Comparative analysis of few popular machine learning and deep learning algorithms for multi-class audio classification.
We conduct experiments on the General-Purpose Tagging of Freesound Audio with AudioSet Labels (link) to automatically recognize audio events from a wide range of real-time environments. This dataset consists of heterogeneous uncompressed PCM 16 bit, 44.1 kHz, mono audio files consisting of 41 categories drawn from the AudioSet Ontology (related to musical instruments, human sounds, animals, etc.). For this project, we choose 10 audio classes to run experiments on.

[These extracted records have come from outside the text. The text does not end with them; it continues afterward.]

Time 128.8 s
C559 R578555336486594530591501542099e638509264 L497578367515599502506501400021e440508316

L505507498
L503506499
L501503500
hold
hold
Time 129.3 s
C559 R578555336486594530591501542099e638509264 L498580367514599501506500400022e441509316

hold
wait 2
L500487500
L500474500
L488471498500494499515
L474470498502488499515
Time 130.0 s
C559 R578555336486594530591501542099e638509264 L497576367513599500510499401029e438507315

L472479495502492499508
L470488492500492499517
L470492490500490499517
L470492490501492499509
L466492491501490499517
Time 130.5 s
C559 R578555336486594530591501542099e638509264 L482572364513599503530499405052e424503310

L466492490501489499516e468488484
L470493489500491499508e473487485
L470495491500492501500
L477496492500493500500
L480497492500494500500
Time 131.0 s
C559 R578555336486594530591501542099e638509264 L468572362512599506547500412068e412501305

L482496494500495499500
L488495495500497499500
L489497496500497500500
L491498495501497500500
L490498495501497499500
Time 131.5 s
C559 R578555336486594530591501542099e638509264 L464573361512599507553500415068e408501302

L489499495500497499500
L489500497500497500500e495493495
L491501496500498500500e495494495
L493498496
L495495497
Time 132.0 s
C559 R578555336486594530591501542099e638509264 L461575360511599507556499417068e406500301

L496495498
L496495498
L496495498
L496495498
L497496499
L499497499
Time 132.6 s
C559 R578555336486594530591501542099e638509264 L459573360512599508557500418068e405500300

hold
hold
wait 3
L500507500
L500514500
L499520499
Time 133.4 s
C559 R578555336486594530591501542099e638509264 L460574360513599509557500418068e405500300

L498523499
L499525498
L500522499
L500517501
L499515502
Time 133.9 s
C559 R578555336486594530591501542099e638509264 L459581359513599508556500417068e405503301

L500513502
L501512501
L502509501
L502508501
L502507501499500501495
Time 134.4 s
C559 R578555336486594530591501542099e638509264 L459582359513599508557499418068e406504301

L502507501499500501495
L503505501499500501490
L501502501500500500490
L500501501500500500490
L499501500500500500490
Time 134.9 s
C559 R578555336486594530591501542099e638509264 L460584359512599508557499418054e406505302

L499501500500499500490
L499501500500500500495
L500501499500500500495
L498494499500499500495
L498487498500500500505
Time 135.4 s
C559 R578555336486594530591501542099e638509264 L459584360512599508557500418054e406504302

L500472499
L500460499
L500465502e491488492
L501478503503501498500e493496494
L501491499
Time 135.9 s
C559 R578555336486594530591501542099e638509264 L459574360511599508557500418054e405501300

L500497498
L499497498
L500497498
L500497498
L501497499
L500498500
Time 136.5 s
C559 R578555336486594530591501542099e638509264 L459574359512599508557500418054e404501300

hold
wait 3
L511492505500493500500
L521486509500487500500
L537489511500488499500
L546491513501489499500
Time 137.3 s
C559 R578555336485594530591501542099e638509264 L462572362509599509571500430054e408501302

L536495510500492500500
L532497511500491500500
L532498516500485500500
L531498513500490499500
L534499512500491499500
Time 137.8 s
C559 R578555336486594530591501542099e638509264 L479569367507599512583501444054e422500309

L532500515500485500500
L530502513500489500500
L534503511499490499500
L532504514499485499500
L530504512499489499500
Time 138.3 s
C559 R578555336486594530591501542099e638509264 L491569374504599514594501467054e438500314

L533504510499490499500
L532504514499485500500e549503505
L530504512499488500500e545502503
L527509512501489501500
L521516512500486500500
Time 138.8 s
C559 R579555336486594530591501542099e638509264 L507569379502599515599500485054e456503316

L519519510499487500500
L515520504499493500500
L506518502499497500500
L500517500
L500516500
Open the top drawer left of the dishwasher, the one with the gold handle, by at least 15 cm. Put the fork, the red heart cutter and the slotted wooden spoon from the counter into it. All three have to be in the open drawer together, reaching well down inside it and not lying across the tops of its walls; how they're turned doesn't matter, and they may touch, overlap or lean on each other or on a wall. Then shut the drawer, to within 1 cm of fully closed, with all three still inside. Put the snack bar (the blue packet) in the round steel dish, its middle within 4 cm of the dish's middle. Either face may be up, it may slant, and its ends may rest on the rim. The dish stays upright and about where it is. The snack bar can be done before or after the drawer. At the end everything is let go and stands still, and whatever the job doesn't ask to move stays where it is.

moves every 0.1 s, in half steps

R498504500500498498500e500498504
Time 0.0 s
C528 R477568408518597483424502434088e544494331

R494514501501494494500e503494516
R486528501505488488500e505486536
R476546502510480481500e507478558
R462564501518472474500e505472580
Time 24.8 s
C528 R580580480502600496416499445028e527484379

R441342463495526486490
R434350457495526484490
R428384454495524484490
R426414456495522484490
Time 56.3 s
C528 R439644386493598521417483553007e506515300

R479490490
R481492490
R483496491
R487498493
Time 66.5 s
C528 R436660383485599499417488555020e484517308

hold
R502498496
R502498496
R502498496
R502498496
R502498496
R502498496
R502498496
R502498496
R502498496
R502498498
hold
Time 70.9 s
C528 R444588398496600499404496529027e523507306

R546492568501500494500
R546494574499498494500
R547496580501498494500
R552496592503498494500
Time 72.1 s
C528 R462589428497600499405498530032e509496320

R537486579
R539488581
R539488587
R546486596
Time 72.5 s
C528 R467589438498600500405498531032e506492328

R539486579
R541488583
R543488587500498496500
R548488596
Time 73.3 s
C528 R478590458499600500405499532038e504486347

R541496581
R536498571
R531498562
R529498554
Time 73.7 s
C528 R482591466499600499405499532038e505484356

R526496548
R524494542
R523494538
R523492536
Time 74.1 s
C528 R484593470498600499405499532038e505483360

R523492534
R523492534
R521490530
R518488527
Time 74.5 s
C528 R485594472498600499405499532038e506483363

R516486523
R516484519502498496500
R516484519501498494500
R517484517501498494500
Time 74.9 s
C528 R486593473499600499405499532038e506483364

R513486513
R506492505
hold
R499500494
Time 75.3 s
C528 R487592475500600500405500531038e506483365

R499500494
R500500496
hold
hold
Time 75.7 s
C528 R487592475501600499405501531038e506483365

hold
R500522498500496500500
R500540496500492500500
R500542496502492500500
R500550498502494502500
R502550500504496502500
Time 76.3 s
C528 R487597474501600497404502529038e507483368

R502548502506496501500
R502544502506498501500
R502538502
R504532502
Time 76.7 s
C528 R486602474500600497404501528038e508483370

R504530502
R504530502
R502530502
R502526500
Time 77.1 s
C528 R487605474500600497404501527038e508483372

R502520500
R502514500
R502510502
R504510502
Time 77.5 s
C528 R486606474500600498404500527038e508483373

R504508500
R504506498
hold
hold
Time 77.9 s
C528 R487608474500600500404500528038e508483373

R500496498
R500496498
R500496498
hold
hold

Feature extraction is a fundamental and important step for any machine learning algorithm. We extract features from audio data by computing Mel Frequency Cepstral Coefficients (MFCCs) spectrograms to create 2D image-like patches. MFCC features are derived from Fourier transform and filter bank analysis, and they perform much better on downstream tasks than just using raw features like using amplitude.
CNNs are capable of excellent results when compared to other machine learning algorithms. Experiments were performed with different batch sizes by training on GPU using Adam optimizer. Batch Normalization was applied after all convolutional layers. Machine learning algorithms such as Naive Bayes and Logistic Regression underfit because they don't have enough capacity to model the complex characteristics of our audio data. An extensive comparison can be found in the report.